Já o procurador regional da República Luiz Carlos Gonçalves,
relator da comissão, destacou a equalização de certas penas, como do homicídio
culposo, que teve a máxima aumentada de três para oito anos, ou até 11 em crime
de trânsito.
“A vida no Brasil valia muito pouco. Nós estivemos
preocupados com a proteção dos bens jurídicos e com a segurança pública”,
afirmou. “Mas nós conseguimos o equilíbrio. A prisão, o encarceramento, é como
o antibiótico: se usado demais, se usado sem critério, perde o efeito”,
ponderou.
Democrático e transparente
Dipp também destacou o fato de que as sessões deliberativas
da comissão foram todas abertas, com a presença do público e da imprensa. “A
sociedade debatia conforme as propostas iam sendo formuladas. Isso deu uma
sensibilidade muito grande à comissão”, exaltou.

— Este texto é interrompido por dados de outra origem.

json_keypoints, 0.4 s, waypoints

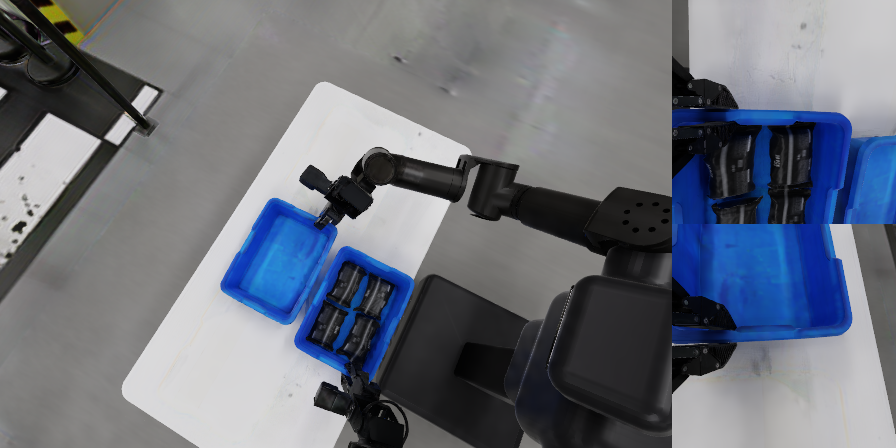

Segundo o serviço “Alô Senado”, a sociedade enviou mais de 6
mil manifestações à comissão, que ouviu diretamente os cidadãos em quatro
audiências públicas e dois seminários realizados em seis estados.
Anatomia cidadã
O senador Pedro Taques, autor da proposição que deu origem à
comissão de juristas, afirmou que o Código Penal em vigor é parte da anatomia
do estado criado em 1937, nascido de uma Constituição não democrática. O novo
projeto visará compatibilizar as normas penais, a sociedade atual e a
Constituição Cidadã, de 1988.
Taques também ressaltou a autonomia e independência dos
trabalhos da comissão, que se organizou e procedeu sem interferências dos
senadores. Para Taques, o anteprojeto marca a gestão de Sarney, ao restabelecer
o papel de liderança legislativa do parlamento frente a outros Poderes da
República.
O convite para juristas e especialistas participarem da
elaboração de projetos de reforma legislativa vem sendo empregado de forma
ampla pelo atual presidente do Senado. Além do NCP, apresentado nesta
quarta-feira, foram formadas comissões para reformar o Código de Processo Penal
(CPP), o Código de Processo Civil (CPC), o Código de Defesa do Consumidor (CDC)
e o Código Eleitoral (CE). Apenas neste último a presidência da comissão não
coube a ministro do STJ.
Segundo Sarney, a próxima etapa das reformas com que se
comprometeu será a Lei de Execuções Penais (LEP).